Clinical Research

Rationalisation of regimens of treatment of kala-azar with sodium stibogluconate in India: a randomised study

Br Med J (Clin Res Ed) 1988; 296 doi: https://doi.org/10.1136/bmj.296.6636.1557 (Published 04 June 1988) Cite this as: Br Med J (Clin Res Ed) 1988;296:1557
  1. C P Thakur,
  2. M Kumar,
  3. P Kumar,
  4. B N Mishra,
  5. A K Pandey

    Abstract

    The efficacy and safety of six regimens of treatment for kala-azar (visceral leishmaniasis) with sodium stibogluconate were evaluated in a prospective randomised study to ascertain the optimal treatment for Indian patients. Altogether 371 patients with kala-azar were randomised to receive sodium stibogluconate intramuscularly at a dose of 10 mg/kg body weight/day for 20 or 40 days (groups A and A1, respectively), 15 mg/kg body weight/day for 20 or 40 days (groups B and B1, respectively), or 20 mg/kg body weight/day for 20 or 40 days (groups C and C1, respectively). Patients were examined blind before and at the end of treatment and every month for six months. The number of patients who were apparently cured—that is, those whose temperature had returned to normal at the end of their regimen of treatment—was 45 (78%) in group A, 53 (87%) in group A1, 50 (81%) in group B, 60 (95%) in group B1, 58 (92%) in group C, and 62 (97%) in group C1.

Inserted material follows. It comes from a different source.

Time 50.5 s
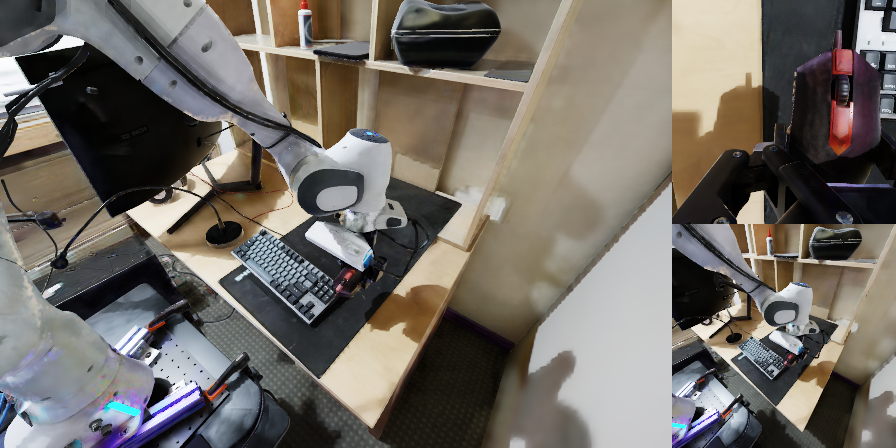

    At six months 62 patients (97%) in group C1, 51 (81%) in group C, 54 (86%) in group B1, 42 (68%) in group B, 45 (74%) in group A1, and 33 (57%) in group A had not relapsed and were cured as confirmed by a bone marrow aspirate free of parasites. The differences between groups C1 and C, B1 and B, and A1 and A were significant. Logistic regression of the proportion cured with the dose and length of treatment showed that both factors were significant in improving the rate of cure; the highest dose for the longer time (group C1) had the best rate of cure. One patient in group C1, 12 in group C, nine in group B1, 18 in group B, 15 in group A1, and 23 in group A were cured with extended courses of 20 mg sodium stibogluconate. One patient in each of groups C1, B, A1, and A became unresponsive to antimony and were cured with pentamidine. One patient in each of groups C1, B, and A became unresponsive to both antimony and pentamidine. The patients tolerated the longer duration of treatment safely, and side effects were minor.

    Sodium stibogluconate should be given intramuscularly in the dosage of 20 mg/kg for at least 40 days, when patients should be assessed for further treatment if necessary. Such a regimen should achieve the highest rate of cure with low toxicity and low rates of relapse and unresponsiveness.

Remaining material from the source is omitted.